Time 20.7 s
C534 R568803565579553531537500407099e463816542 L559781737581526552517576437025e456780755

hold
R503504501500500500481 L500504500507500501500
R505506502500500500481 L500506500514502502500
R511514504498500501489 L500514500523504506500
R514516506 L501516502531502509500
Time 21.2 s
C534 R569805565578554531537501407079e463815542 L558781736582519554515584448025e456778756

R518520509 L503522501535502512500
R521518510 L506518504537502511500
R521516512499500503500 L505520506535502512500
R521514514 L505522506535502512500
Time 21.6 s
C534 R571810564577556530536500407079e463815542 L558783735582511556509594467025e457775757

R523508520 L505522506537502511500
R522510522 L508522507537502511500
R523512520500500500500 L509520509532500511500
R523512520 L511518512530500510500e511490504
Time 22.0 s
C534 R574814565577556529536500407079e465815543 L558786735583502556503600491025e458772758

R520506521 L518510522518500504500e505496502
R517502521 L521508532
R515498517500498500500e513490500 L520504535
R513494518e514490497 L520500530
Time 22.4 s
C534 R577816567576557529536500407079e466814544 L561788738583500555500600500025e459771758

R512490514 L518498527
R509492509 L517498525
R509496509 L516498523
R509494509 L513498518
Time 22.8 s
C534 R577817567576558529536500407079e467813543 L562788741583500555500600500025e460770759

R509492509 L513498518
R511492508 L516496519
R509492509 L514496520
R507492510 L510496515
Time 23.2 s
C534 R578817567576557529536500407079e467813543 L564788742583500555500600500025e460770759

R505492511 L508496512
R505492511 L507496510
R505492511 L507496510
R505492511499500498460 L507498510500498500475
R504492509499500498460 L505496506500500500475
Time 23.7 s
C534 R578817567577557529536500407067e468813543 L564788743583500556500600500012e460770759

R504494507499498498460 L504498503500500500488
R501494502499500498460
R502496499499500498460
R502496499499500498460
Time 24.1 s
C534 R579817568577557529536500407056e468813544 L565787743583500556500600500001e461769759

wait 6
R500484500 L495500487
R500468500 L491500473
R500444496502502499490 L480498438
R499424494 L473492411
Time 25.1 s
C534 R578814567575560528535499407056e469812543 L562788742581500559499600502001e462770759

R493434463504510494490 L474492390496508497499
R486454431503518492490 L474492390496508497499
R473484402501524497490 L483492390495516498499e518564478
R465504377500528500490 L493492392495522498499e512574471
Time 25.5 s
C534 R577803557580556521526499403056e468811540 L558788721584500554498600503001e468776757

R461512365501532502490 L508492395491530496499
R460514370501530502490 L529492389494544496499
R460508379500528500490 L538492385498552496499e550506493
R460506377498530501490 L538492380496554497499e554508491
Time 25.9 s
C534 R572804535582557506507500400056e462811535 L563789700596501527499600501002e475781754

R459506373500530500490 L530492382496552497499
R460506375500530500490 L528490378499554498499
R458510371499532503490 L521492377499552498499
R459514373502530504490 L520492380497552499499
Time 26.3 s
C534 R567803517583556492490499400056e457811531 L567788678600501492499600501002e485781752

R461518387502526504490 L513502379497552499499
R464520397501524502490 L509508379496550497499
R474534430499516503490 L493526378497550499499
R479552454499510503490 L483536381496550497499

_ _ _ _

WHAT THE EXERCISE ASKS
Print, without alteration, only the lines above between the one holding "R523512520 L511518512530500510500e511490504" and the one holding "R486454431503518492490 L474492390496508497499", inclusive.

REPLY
R523512520 L511518512530500510500e511490504
Time 22.0 s
C534 R574814565577556529536500407079e465815543 L558786735583502556503600491025e458772758

R520506521 L518510522518500504500e505496502
R517502521 L521508532
R515498517500498500500e513490500 L520504535
R513494518e514490497 L520500530
Time 22.4 s
C534 R577816567576557529536500407079e466814544 L561788738583500555500600500025e459771758

R512490514 L518498527
R509492509 L517498525
R509496509 L516498523
R509494509 L513498518
Time 22.8 s
C534 R577817567576558529536500407079e467813543 L562788741583500555500600500025e460770759

R509492509 L513498518
R511492508 L516496519
R509492509 L514496520
R507492510 L510496515
Time 23.2 s
C534 R578817567576557529536500407079e467813543 L564788742583500555500600500025e460770759

R505492511 L508496512
R505492511 L507496510
R505492511 L507496510
R505492511499500498460 L507498510500498500475
R504492509499500498460 L505496506500500500475
Time 23.7 s
C534 R578817567577557529536500407067e468813543 L564788743583500556500600500012e460770759

R504494507499498498460 L504498503500500500488
R501494502499500498460
R502496499499500498460
R502496499499500498460
Time 24.1 s
C534 R579817568577557529536500407056e468813544 L565787743583500556500600500001e461769759

wait 6
R500484500 L495500487
R500468500 L491500473
R500444496502502499490 L480498438
R499424494 L473492411
Time 25.1 s
C534 R578814567575560528535499407056e469812543 L562788742581500559499600502001e462770759

R493434463504510494490 L474492390496508497499
R486454431503518492490 L474492390496508497499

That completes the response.